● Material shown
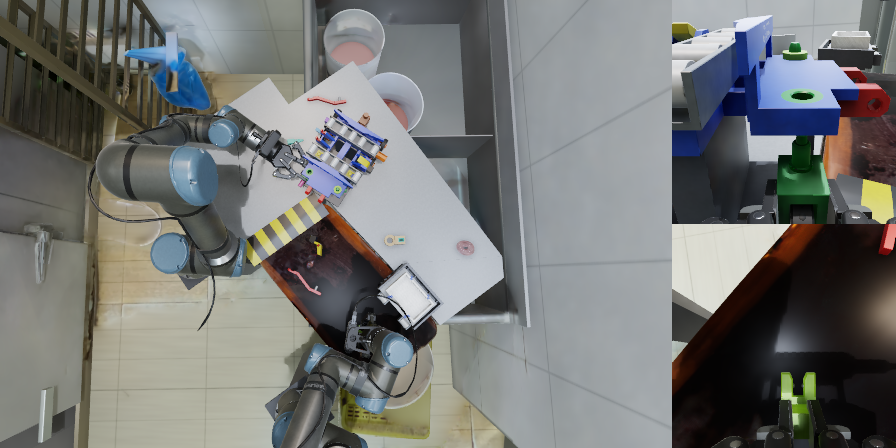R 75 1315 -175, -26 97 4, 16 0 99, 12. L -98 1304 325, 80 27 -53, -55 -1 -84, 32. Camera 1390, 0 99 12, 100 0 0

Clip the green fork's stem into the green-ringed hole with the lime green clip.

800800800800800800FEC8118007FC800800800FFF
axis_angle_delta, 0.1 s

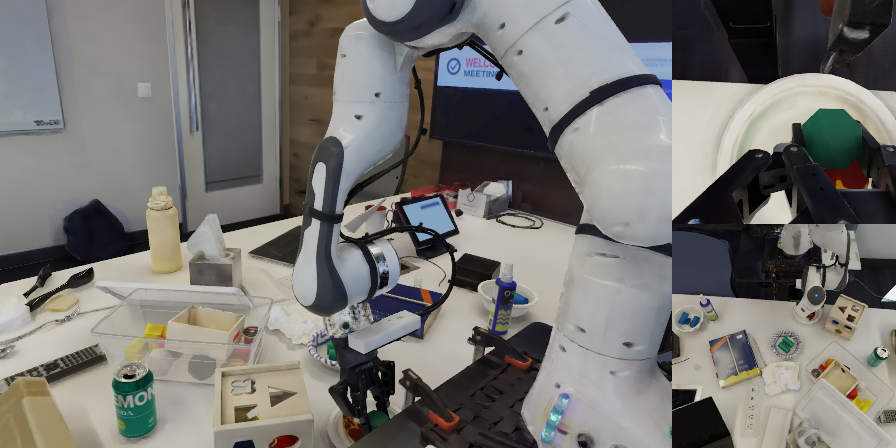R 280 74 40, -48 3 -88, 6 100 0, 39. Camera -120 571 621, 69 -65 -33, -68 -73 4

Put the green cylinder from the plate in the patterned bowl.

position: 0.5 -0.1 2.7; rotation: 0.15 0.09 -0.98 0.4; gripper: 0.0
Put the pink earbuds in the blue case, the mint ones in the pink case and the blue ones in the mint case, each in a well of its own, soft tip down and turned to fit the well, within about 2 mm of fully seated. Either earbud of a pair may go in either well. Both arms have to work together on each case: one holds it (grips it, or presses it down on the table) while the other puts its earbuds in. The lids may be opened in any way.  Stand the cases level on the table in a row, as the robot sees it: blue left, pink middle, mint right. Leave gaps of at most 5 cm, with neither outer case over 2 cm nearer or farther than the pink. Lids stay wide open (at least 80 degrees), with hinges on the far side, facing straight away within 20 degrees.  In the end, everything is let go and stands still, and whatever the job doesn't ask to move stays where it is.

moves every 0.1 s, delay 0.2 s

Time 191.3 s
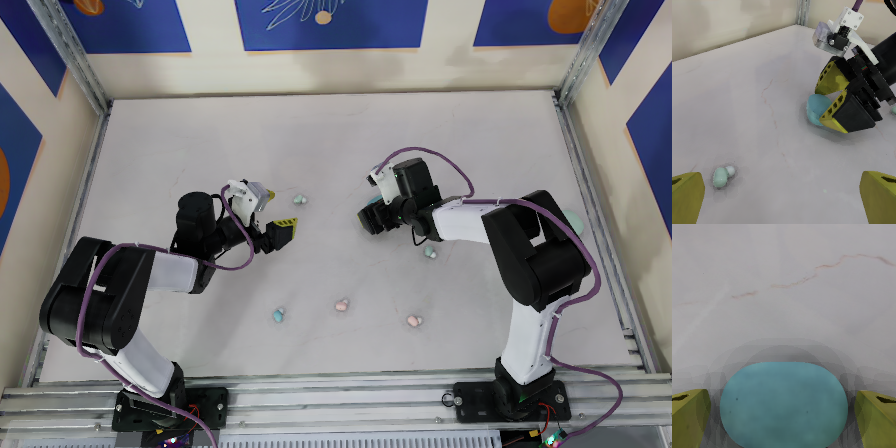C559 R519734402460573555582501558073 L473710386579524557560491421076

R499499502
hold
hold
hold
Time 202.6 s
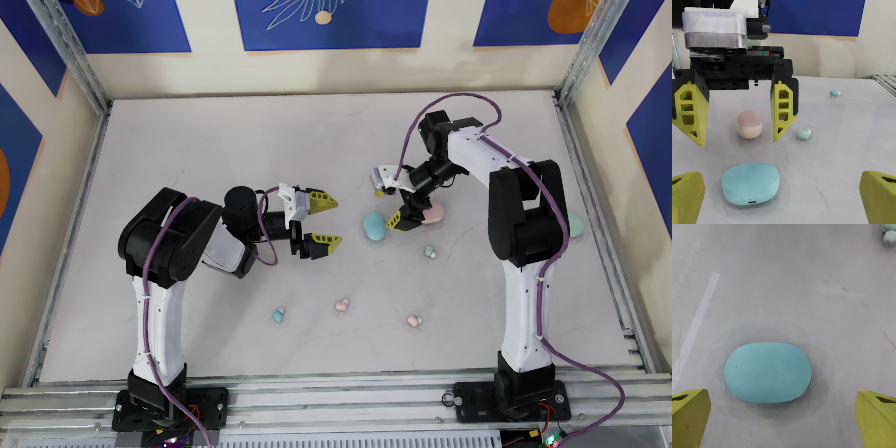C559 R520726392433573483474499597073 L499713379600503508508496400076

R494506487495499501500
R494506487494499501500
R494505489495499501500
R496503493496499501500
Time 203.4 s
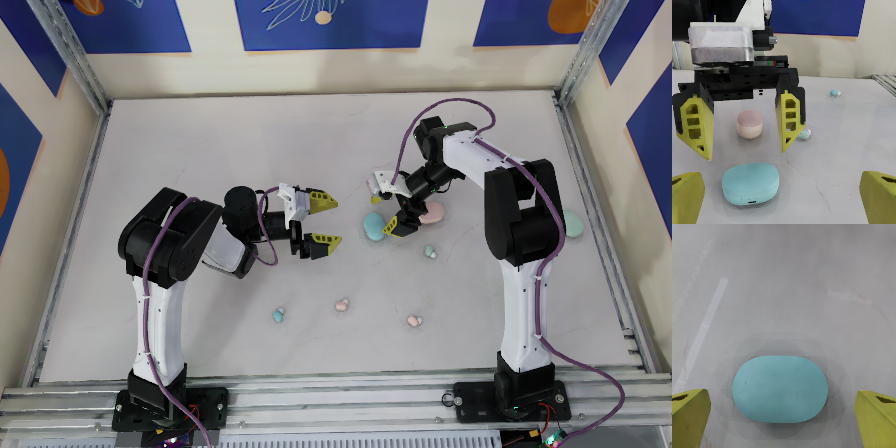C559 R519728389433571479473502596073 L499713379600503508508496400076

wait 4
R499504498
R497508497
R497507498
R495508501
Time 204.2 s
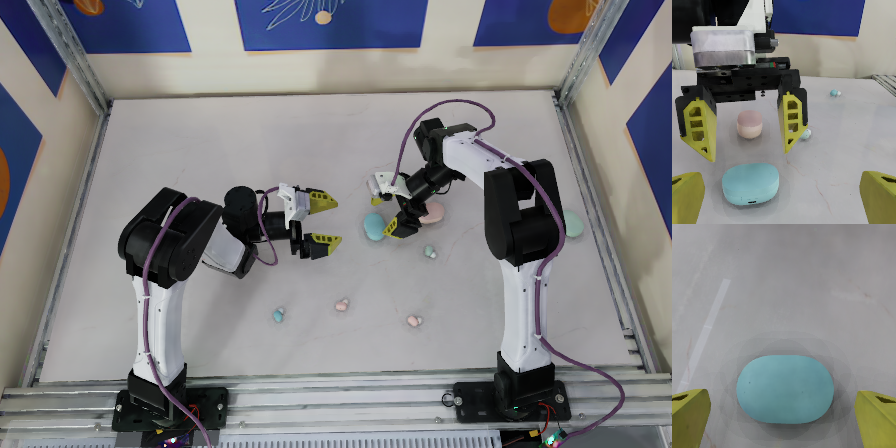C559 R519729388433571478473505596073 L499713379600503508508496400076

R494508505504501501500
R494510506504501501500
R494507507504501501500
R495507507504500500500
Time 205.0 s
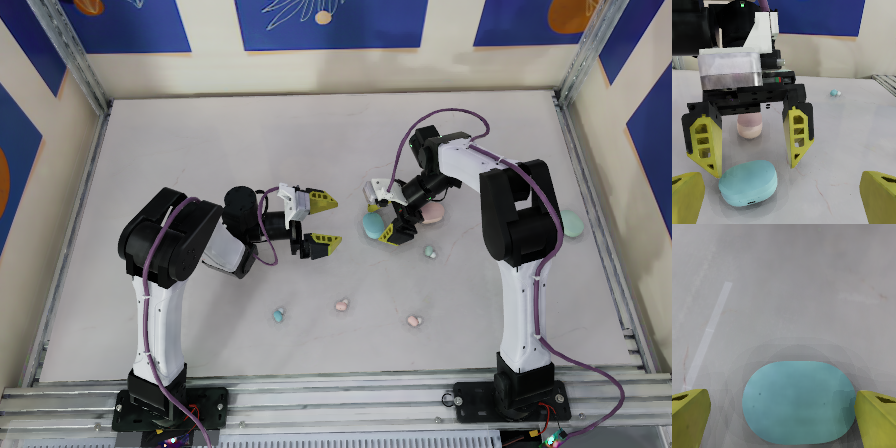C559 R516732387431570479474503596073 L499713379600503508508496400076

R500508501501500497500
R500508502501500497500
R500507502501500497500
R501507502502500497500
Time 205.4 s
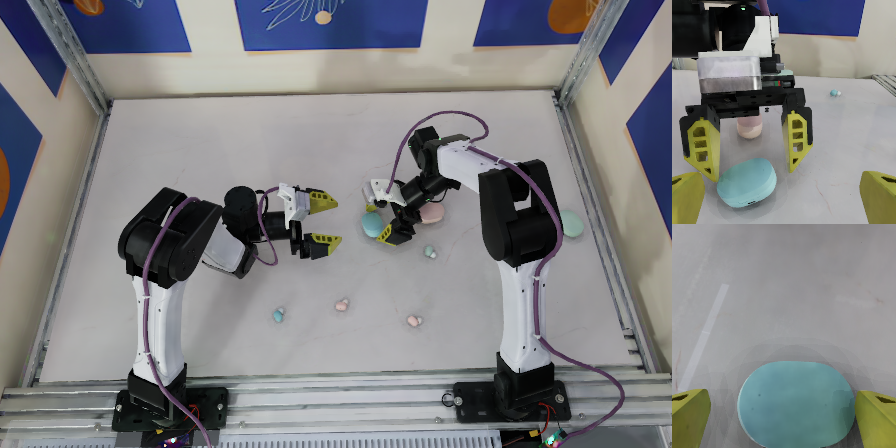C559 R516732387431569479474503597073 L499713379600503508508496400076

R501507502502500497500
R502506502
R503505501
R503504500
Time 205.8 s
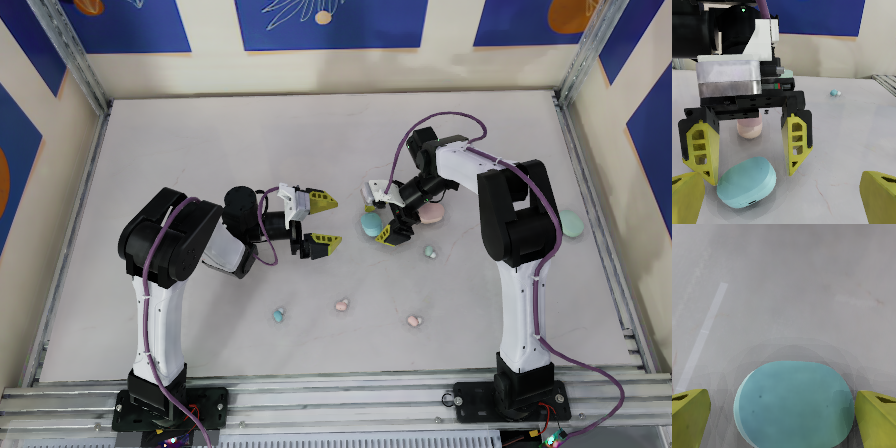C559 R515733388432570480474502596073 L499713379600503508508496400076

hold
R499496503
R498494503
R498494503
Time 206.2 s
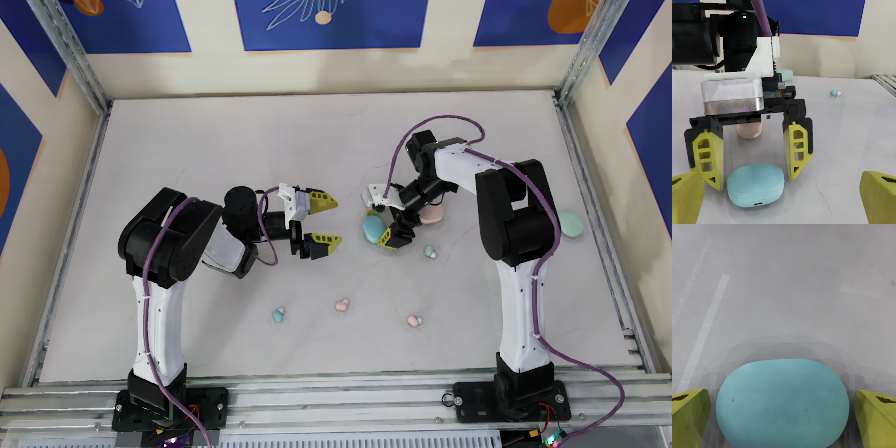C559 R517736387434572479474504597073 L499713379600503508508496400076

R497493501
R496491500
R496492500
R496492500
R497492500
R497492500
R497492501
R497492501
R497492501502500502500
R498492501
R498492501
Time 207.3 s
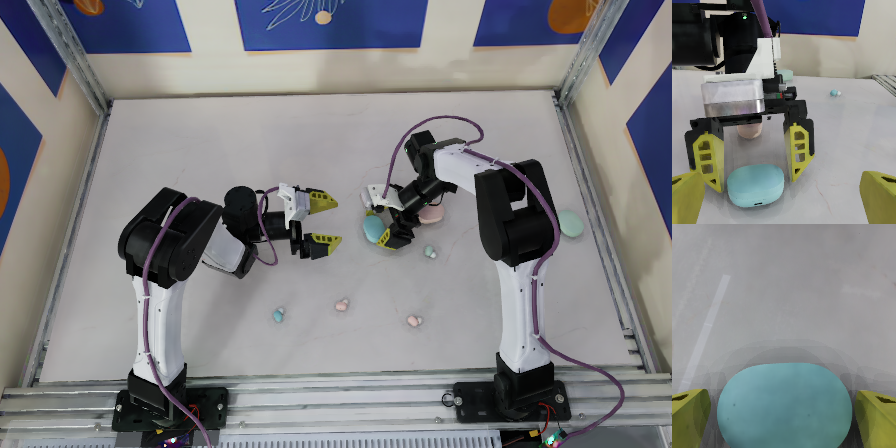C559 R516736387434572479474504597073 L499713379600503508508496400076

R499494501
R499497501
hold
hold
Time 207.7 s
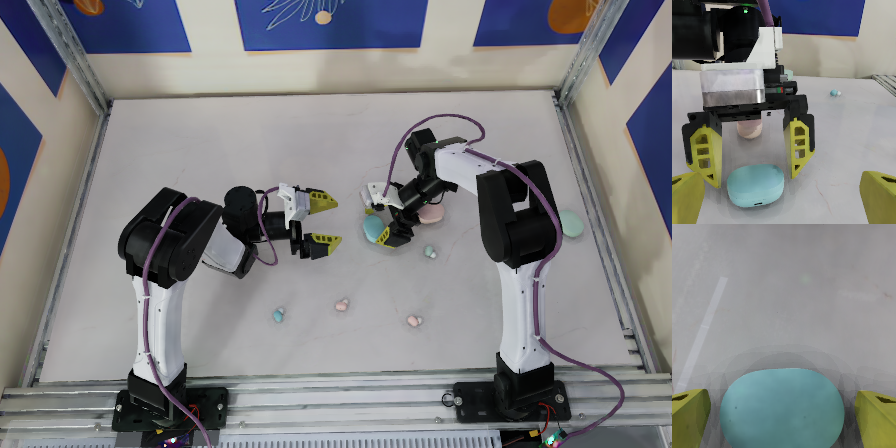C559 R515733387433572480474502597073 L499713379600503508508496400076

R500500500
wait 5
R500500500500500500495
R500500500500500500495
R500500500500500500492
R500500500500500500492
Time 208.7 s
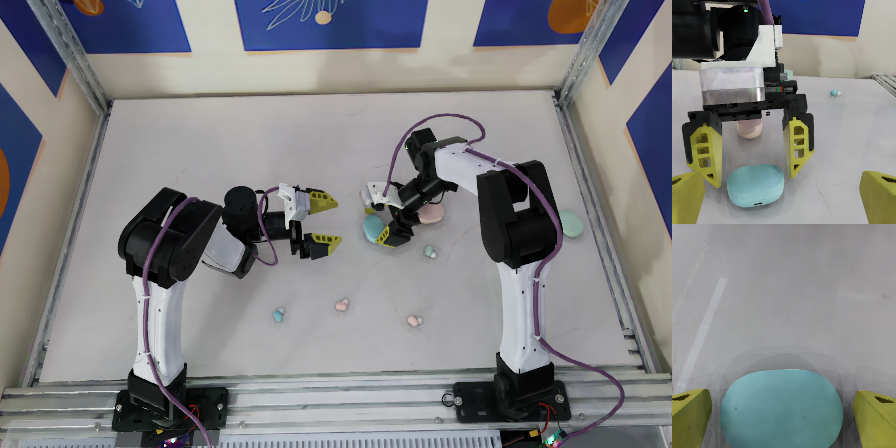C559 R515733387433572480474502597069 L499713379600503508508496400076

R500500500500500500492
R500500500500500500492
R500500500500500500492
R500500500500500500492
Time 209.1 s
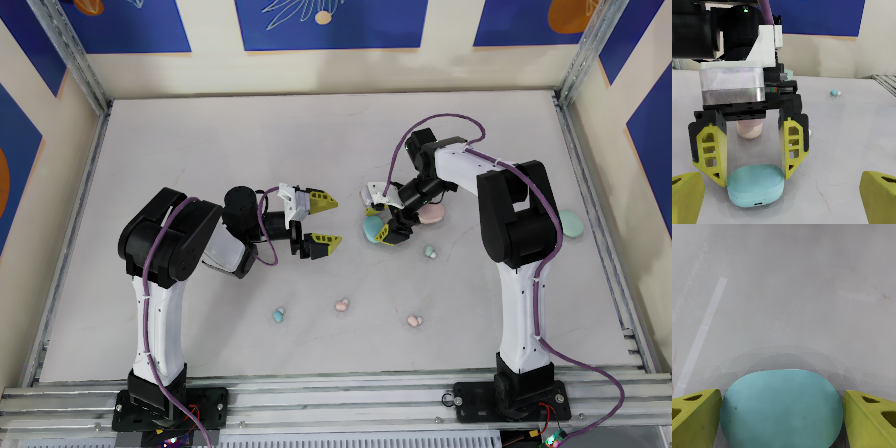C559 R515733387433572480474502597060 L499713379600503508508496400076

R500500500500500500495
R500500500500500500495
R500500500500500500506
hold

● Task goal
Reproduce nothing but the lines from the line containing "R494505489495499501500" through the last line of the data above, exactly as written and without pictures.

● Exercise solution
R494505489495499501500
R496503493496499501500
Time 203.4 s
C559 R519728389433571479473502596073 L499713379600503508508496400076

wait 4
R499504498
R497508497
R497507498
R495508501
Time 204.2 s
C559 R519729388433571478473505596073 L499713379600503508508496400076

R494508505504501501500
R494510506504501501500
R494507507504501501500
R495507507504500500500
Time 205.0 s
C559 R516732387431570479474503596073 L499713379600503508508496400076

R500508501501500497500
R500508502501500497500
R500507502501500497500
R501507502502500497500
Time 205.4 s
C559 R516732387431569479474503597073 L499713379600503508508496400076

R501507502502500497500
R502506502
R503505501
R503504500
Time 205.8 s
C559 R515733388432570480474502596073 L499713379600503508508496400076

hold
R499496503
R498494503
R498494503
Time 206.2 s
C559 R517736387434572479474504597073 L499713379600503508508496400076

R497493501
R496491500
R496492500
R496492500
R497492500
R497492500
R497492501
R497492501
R497492501502500502500
R498492501
R498492501
Time 207.3 s
C559 R516736387434572479474504597073 L499713379600503508508496400076

R499494501
R499497501
hold
hold
Time 207.7 s
C559 R515733387433572480474502597073 L499713379600503508508496400076

R500500500
wait 5
R500500500500500500495
R500500500500500500495
R500500500500500500492
R500500500500500500492
Time 208.7 s
C559 R515733387433572480474502597069 L499713379600503508508496400076

R500500500500500500492
R500500500500500500492
R500500500500500500492
R500500500500500500492
Time 209.1 s
C559 R515733387433572480474502597060 L499713379600503508508496400076

R500500500500500500495
R500500500500500500495
R500500500500500500506
hold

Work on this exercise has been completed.